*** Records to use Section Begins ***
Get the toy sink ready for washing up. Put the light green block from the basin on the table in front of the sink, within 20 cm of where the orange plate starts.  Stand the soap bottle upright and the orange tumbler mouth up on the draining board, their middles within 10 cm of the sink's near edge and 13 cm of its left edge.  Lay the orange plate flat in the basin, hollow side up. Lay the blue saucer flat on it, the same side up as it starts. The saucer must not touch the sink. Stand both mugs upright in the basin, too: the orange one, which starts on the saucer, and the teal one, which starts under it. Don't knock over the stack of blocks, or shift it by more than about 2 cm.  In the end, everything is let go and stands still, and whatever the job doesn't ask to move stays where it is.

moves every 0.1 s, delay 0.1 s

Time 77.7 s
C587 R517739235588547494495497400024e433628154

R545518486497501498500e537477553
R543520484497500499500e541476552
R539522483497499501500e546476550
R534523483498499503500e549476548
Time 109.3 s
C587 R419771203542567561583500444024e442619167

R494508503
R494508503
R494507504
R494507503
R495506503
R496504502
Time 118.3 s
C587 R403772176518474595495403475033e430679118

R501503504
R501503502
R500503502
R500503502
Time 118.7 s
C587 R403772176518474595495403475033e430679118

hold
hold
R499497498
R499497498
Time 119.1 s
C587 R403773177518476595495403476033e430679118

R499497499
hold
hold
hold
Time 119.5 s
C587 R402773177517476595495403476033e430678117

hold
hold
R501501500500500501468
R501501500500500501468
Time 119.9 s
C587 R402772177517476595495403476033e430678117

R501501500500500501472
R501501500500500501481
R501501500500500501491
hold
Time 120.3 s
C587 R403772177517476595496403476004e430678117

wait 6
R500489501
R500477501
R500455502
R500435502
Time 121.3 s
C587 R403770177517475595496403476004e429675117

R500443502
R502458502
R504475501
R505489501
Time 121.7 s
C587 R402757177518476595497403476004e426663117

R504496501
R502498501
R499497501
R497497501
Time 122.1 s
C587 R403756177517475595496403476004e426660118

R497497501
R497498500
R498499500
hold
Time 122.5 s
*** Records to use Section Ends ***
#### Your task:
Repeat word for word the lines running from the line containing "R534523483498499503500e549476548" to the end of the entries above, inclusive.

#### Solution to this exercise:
R534523483498499503500e549476548
Time 109.3 s
C587 R419771203542567561583500444024e442619167

R494508503
R494508503
R494507504
R494507503
R495506503
R496504502
Time 118.3 s
C587 R403772176518474595495403475033e430679118

R501503504
R501503502
R500503502
R500503502
Time 118.7 s
C587 R403772176518474595495403475033e430679118

hold
hold
R499497498
R499497498
Time 119.1 s
C587 R403773177518476595495403476033e430679118

R499497499
hold
hold
hold
Time 119.5 s
C587 R402773177517476595495403476033e430678117

hold
hold
R501501500500500501468
R501501500500500501468
Time 119.9 s
C587 R402772177517476595495403476033e430678117

R501501500500500501472
R501501500500500501481
R501501500500500501491
hold
Time 120.3 s
C587 R403772177517476595496403476004e430678117

wait 6
R500489501
R500477501
R500455502
R500435502
Time 121.3 s
C587 R403770177517475595496403476004e429675117

R500443502
R502458502
R504475501
R505489501
Time 121.7 s
C587 R402757177518476595497403476004e426663117

R504496501
R502498501
R499497501
R497497501
Time 122.1 s
C587 R403756177517475595496403476004e426660118

R497497501
R497498500
R498499500
hold
Time 122.5 s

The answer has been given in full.